1 Gifu University, Environmental and Renewable Energy Systems Division, Graduate School of Engineering, 1-1 Yanagido, Gifu, 501-1193, Japan
2 Biorefinery Engineering and Microfluidics (BEAM) Research Group, Department of Chemical Engineering, COMSATS University Islamabad, Lahore Campus, Pakistan

In the present study, the kinetics of hydrogen production from water vapour using dielectric barrier discharge (DBD) plasma in a cylindrical reactor were analyzed. The simulation analysis was carried out for both models with and without the dissociative attachment reaction to predict and compare the concentration of produced hydrogen gas from water vapour. The effect of water vapour input temperature ranges of 523–623 K and plasma voltage in the range of 12–14 kV were investigated.
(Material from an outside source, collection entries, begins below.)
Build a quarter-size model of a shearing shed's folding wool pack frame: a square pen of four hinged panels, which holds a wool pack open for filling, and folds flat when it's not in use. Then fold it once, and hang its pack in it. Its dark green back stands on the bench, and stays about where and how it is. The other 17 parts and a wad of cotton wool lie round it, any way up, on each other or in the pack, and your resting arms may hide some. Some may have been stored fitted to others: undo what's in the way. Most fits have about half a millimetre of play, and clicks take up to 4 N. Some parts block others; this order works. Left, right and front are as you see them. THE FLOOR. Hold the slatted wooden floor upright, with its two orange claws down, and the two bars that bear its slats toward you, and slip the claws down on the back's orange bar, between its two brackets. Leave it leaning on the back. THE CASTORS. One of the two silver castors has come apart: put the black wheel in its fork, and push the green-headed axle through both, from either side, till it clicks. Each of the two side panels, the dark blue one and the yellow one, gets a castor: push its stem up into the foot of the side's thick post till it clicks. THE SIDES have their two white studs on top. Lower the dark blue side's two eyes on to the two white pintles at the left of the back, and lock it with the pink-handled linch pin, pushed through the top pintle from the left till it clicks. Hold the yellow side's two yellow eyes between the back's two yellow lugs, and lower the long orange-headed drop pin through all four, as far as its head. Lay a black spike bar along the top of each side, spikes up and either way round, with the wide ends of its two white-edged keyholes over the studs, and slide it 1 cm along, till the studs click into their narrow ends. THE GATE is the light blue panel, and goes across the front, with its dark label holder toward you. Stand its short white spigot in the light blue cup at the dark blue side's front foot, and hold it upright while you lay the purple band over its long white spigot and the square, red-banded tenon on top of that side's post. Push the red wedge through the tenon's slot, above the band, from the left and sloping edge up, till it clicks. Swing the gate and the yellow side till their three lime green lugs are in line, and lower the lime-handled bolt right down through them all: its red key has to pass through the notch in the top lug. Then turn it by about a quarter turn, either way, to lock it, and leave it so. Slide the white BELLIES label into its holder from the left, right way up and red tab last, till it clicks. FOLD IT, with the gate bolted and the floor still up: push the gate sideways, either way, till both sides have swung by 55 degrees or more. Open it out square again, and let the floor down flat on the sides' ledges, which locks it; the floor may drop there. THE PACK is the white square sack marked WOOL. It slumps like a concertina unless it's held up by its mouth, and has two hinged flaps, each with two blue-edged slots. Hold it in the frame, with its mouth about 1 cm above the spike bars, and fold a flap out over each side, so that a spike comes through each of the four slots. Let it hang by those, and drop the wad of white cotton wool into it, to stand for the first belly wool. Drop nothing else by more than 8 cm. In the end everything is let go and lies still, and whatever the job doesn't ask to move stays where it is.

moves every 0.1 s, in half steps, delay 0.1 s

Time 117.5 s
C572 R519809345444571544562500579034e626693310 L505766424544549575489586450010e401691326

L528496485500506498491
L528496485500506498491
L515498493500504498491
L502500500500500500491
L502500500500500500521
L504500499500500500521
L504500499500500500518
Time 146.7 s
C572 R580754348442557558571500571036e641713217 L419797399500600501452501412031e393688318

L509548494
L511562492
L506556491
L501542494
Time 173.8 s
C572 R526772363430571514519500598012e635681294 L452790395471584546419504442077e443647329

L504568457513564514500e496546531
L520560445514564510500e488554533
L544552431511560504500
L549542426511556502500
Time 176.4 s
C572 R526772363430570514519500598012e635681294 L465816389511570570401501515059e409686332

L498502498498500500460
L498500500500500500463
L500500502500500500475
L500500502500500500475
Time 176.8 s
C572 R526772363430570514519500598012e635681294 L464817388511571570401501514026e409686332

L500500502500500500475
It was revealed that the hydrogen concentration increased with the input water vapour temperature and plasma voltage increased in both the simulation models. It was seen that the H2 concentration results of the simulation model with the dissociative attachment reaction (H-) were nearly same as the H2 concentrations of the water vapour plasmolysis experimental results. Moreover, it can be concluded that the dissociative attachment reaction was controlled the H2 generation from water vapour plasmolysis. It was remarkable that the conversion rates of the simulation model included the dissociative attachment reaction has more acceptable results to the experimental data compared to the simulation model deselecting the dissociative attachment reaction (H-). Also, it was seen as the main reason for the difference between simulation and experimental results.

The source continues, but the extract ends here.